With respect to the effect of a moratorium on Soviet ICBM and SLBM force levels, a freeze that began on 1 October 1969 would limit the number of ICBMs—operational and under construction on that date—to about 1,400. The total number of SLBMs, operational and under construction, would be stopped at about 480 launch tubes in 55 ballistic missile submarines (this includes 31 older boats with a total of 99 tubes). Assuming no moratorium and present rates of construction, [Page 128] the Soviets could have, by 1 August 1970, a total of about 1,580 ICBMs (including 302 under construction) and 560 launchers on ballistic missile submarines (including 272 launchers on 17 Y-class submarines in various stages of construction). The details on projected Soviet ICBM and SLBM force levels are given in the attached table.3
3.
With respect to US capabilities to determine the status of these Soviet forces at the time a moratorium began and throughout its duration, we are as you know participating in a comprehensive inter-agency review of verification and monitoring problems. Without prejudicing the outcome of the review, it appears that a comprehensive freeze on strategic weapons would in general ease problems of monitoring.

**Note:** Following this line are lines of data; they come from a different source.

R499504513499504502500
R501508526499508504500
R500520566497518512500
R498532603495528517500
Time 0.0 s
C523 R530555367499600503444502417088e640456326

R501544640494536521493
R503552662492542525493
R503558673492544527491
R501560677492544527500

As the comprehensiveness of an agreement increases, the likelihood of detecting an intensive effort to alter clandestinely the strategic relationship would be greater.
4.
In event of a moratorium, we would have confidence in our ability to monitor within narrow limits the numbers of ICBM sites and ballistic missile submarines. Monitoring MIRV/MRV testing is a more difficult problem and is one of those matters now under intensive review.
5.
There are other matters relevant to a moratorium that remain to be studied. One of these is the question of how evidence indicative of a possible violation of a moratorium’s terms would be handled. If a US-Soviet Review Commission were established, as some have suggested, we would have to study the potential risks in the use of intelligence information to support the US members of such a Commission.
Richard Helms 4
  1. Source: Central Intelligence Agency, DCI Executive Registry Files, Job 80–R01580R, Box 5, MIRV. Secret. Concurred in by Duckett and R. J. Smith on August 4.
  2. See footnote 2, Document 31.
  3. Attached but not printed.
  4. Printed from a copy that bears Helms’s typed signature and an indication that he signed the original.